Re-Election Not a Shoo-In for Gov. Benson in New Hampshire
By Norma Love, Special to Stateline
Gov. Craig Benson is a Republican in a Republican state, a multimillionaire able to finance a re-election campaign by writing a check and a freshman in a state that has never turned out a governor seeking a second two-year term.
The odds favor him as an easy pick for re-election. But Benson's take-no-prisoners style of management plus scandals in his administration make him vulnerable in the Nov. 2 election.
Among 11 governors' races in the nation this year, Benson is one of six incumbents running for re-election. His prospects are garnering special interest because New Hampshire is considered a presidential battleground state that narrowly went for George W. Bush in 2000.
The governor's Democratic rival, millionaire businessman John Lynch, hopes to persuade voters that Benson's management style and ethical scrapes merit a change in leadership.

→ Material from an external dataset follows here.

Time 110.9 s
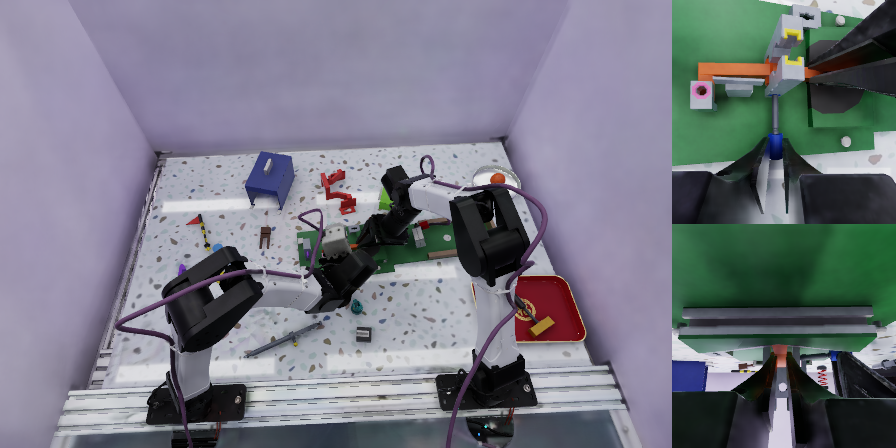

In his two years in office, Benson, 49, has had several appointees step down for alleged ethical lapses and has alienated legislators, including fellow Republicans, in budget dealings that left the GOP-controlled Legislature in deadlock for a time. A co-founder of a technology company, the former Cabletron Systems, Inc., he is notorious for holding meetings in the governor's office around a waist-high table that requires participants to stand, in part to ease an aching back and in part to reduce chitchat.
Lynch argues that Benson needlessly alienated legislators and others rather than working cooperatively to get results.
He criticizes Benson for tapping friends and associates for jobs they weren't qualified to fill. As an example, Lynch points to Benson making his personal assistant his liaison on homeland security issues until she resigned to become treasurer of his Political Action Committee.
Among appointees who stepped down amid allegations of ethical problems during Benson's first term are a "volunteer" who collected $187,000 in fees for steering a state insurance contract and a health commissioner who was trying to launch a health insurance company and sat on the board of a national lobbying group for ambulatory surgery centers.
Most recently, Benson and the state's safety commissioner were accused by a county attorney of improperly meddling in his investigation into the attorney general's behavior. The attorney general resigned before the investigation was completed.
In his successful run two years ago, Benson, who is worth an estimated $400 million, personally financed most of the record $11 million spent on the campaign. He ran for office promising to shake up the status quo, streamline government and tightly control spending without tax increases.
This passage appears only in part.